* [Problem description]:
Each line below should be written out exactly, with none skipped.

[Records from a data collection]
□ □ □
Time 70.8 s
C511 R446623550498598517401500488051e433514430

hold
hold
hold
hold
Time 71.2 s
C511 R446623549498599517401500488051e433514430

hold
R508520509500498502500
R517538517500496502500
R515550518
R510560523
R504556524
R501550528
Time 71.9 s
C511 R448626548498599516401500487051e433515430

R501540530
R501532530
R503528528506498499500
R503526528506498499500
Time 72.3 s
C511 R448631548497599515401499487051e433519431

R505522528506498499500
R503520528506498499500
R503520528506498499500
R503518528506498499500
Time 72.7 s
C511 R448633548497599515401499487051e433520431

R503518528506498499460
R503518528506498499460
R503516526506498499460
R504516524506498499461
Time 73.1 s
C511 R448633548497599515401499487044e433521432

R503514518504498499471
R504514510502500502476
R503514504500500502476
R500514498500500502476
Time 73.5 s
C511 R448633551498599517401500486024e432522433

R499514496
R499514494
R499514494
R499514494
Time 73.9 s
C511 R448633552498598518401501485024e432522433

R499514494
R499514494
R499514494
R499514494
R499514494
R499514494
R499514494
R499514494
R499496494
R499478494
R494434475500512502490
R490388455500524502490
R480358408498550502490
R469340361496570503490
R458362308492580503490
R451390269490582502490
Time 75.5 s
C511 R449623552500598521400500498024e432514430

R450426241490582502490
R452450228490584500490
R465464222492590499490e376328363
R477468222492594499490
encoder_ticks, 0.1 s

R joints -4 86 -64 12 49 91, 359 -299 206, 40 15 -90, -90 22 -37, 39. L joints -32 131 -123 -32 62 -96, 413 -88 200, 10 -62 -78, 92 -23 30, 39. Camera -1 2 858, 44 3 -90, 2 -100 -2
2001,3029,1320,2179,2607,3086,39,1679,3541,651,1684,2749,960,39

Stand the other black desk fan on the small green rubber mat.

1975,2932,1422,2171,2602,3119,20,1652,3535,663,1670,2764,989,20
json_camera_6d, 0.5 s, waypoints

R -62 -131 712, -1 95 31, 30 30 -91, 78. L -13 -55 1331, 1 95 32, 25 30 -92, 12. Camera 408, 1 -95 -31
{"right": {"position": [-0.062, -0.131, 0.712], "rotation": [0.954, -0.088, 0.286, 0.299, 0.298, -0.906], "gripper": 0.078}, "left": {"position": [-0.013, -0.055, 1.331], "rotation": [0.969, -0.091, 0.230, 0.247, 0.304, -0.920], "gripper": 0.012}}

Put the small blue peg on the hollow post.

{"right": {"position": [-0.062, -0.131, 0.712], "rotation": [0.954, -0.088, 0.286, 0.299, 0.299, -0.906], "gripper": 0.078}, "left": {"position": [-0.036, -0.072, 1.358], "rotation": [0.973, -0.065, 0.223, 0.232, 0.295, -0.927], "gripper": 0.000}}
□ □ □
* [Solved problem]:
Time 70.8 s
C511 R446623550498598517401500488051e433514430

hold
hold
hold
hold
Time 71.2 s
C511 R446623549498599517401500488051e433514430

hold
R508520509500498502500
R517538517500496502500
R515550518
R510560523
R504556524
R501550528
Time 71.9 s
C511 R448626548498599516401500487051e433515430

R501540530
R501532530
R503528528506498499500
R503526528506498499500
Time 72.3 s
C511 R448631548497599515401499487051e433519431

R505522528506498499500
R503520528506498499500
R503520528506498499500
R503518528506498499500
Time 72.7 s
C511 R448633548497599515401499487051e433520431

R503518528506498499460
R503518528506498499460
R503516526506498499460
R504516524506498499461
Time 73.1 s
C511 R448633548497599515401499487044e433521432

R503514518504498499471
R504514510502500502476
R503514504500500502476
R500514498500500502476
Time 73.5 s
C511 R448633551498599517401500486024e432522433

R499514496
R499514494
R499514494
R499514494
Time 73.9 s
C511 R448633552498598518401501485024e432522433

R499514494
R499514494
R499514494
R499514494
R499514494
R499514494
R499514494
R499514494
R499496494
R499478494
R494434475500512502490
R490388455500524502490
R480358408498550502490
R469340361496570503490
R458362308492580503490
R451390269490582502490
Time 75.5 s
C511 R449623552500598521400500498024e432514430

R450426241490582502490
R452450228490584500490
R465464222492590499490e376328363
R477468222492594499490
encoder_ticks, 0.1 s

R joints -4 86 -64 12 49 91, 359 -299 206, 40 15 -90, -90 22 -37, 39. L joints -32 131 -123 -32 62 -96, 413 -88 200, 10 -62 -78, 92 -23 30, 39. Camera -1 2 858, 44 3 -90, 2 -100 -2
2001,3029,1320,2179,2607,3086,39,1679,3541,651,1684,2749,960,39

Stand the other black desk fan on the small green rubber mat.

1975,2932,1422,2171,2602,3119,20,1652,3535,663,1670,2764,989,20
json_camera_6d, 0.5 s, waypoints

R -62 -131 712, -1 95 31, 30 30 -91, 78. L -13 -55 1331, 1 95 32, 25 30 -92, 12. Camera 408, 1 -95 -31
{"right": {"position": [-0.062, -0.131, 0.712], "rotation": [0.954, -0.088, 0.286, 0.299, 0.298, -0.906], "gripper": 0.078}, "left": {"position": [-0.013, -0.055, 1.331], "rotation": [0.969, -0.091, 0.230, 0.247, 0.304, -0.920], "gripper": 0.012}}

Put the small blue peg on the hollow post.

{"right": {"position": [-0.062, -0.131, 0.712], "rotation": [0.954, -0.088, 0.286, 0.299, 0.299, -0.906], "gripper": 0.078}, "left": {"position": [-0.036, -0.072, 1.358], "rotation": [0.973, -0.065, 0.223, 0.232, 0.295, -0.927], "gripper": 0.000}}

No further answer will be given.